There are two main types of strokes – ischemic and hemorrhagic. Ischemic stroke, which accounts for approximately 80% of all strokes, occurs when a blood clot obstructs a vessel, cutting off the flow of oxygenated blood to a section or sections of the brain or other organs. Hemorrhagic stroke occurs when a blood vessel ruptures, allowing blood to flow into surrounding tissue, compressing nearby vessels and depriving surrounding tissue of oxygen.

The team’s efforts will be conducted in two phases, each lasting approximately two years. In phase one, Dr. Liu will design and implement a near-infrared (NIR) imaging system suitable for the dynamic imaging of cerebral concentrations of oxygenated hemoglobin (HbO) and total hemoglobin (HbT), while Drs. Su, Shan, and Klibanov will develop a fast, globally convergent reconstruction (GCR) algorithm for the 3-D images of vascular contents and oxygenation based on the NIR measurements.

In phase two, using the newly developed NIR imager and advanced image reconstruction algorithm, Dr. Liu will work with Drs. Simpkins and Yang from UNTHSC to conduct in vivo studies using animal models to determine the effect of anti-stroke drugs on microvasculature dysfunction in the cerebral ischemia.

Following these studies, the team will implement an integrated, user-friendly platform/ environment for users in academic and medical communities for the sharing of both their 3-D GCR algorithm for NIR tomographic imaging and their data-intensive NIR spectroscopic readings.

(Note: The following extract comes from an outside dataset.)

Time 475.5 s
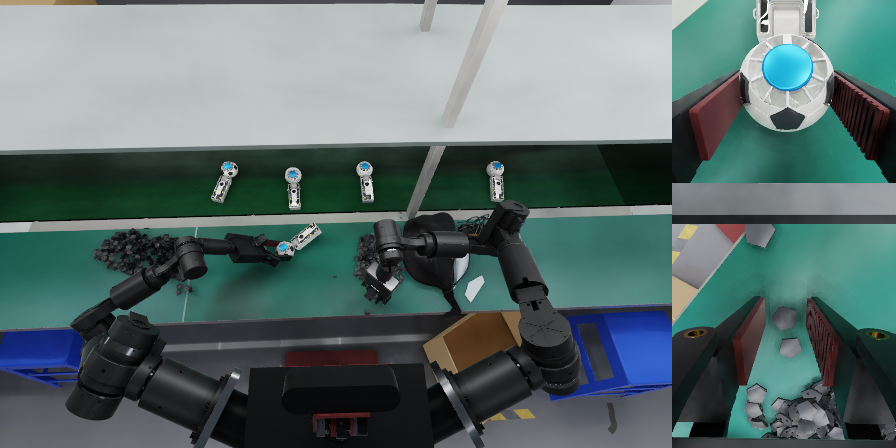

“This is truly a multi-disciplinary, multi-institutional research development, and my collaborators and I are highly encouraged by the support,” said an enthusiastic Dr. Liu. “The NIH recognizes that we are addressing important healthcare issues and procedures. Moreover, the imaging techniques we develop through this anti-stroke project can be applied to more general investigations/testing for new therapeutic drugs for other medical conditions, such as forms of cancer or neurological disorders.”